As a nutritional trace element, selenium forms an essential part of our diet. In collaboration with the International Agency for Research on Cancer, researchers from Charité - Universitätsmedizin Berlin have been able to show that high blood selenium levels are associated with a decreased risk of developing liver cancer. In addition to other risk factors, the study also examines in how far selenium levels may influence the development of other types of cancer. Results from this study have been published in the American Journal of Clinical Nutrition.

Selenium (Se) is found in foods like fish, shellfish, meat, milk and eggs; certain South American nuts, such as Brazil nuts, are also good sources of selenium. It is a trace element that occurs naturally in soil and plants, and enters the bodies of humans and animals via the food they ingest. European soil has a rather low selenium concentration, in comparison with other areas of the world, especially in comparison to North America. Deficiencies of varying degrees of severity are common among the general population, and are the reason why German livestock receive selenium supplements in their feed.

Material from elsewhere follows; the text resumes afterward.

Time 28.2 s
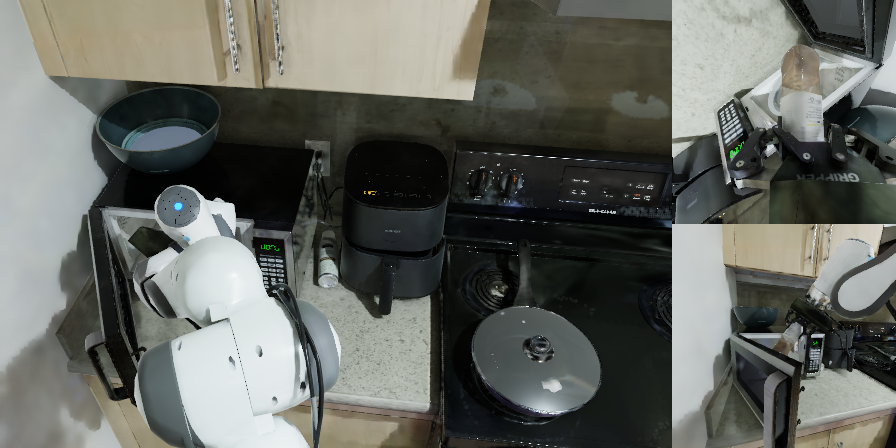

While in Europe, neither a selenium-rich diet nor adequate selenium supplementation is associated with adverse effects, selenium deficiency is identified as a risk factor for a range of diseases. "We have been able to show that selenium deficiency is a major risk factor for liver cancer," says Prof. Dr. Lutz Schomburg of the Institute of Experimental Endocrinology, adding: "According to our data, the third of the population with lowest selenium status have a five- to ten-fold increased risk of developing hepatocellular carcinoma - also known as liver cancer."

In this case-control study, the team of European researchers investigated a cohort of 477,000 participants, and selected individuals who had developed hepatocellular carcinoma during a 10-year follow up. Blood samples were also chosen from healthy participants and subsequently analyzed to determine their selenium status. "Our study does not show that selenium supplementation has a direct protective effect against liver cancer. However, it does confirm the importance of a balanced diet, of which selenium forms an integral part," explains Prof. Schomburg. Previous studies had suggested a similar relationship between a person's selenium status and their risk of developing colon cancer, as well as their risk of developing autoimmune thyroid disease.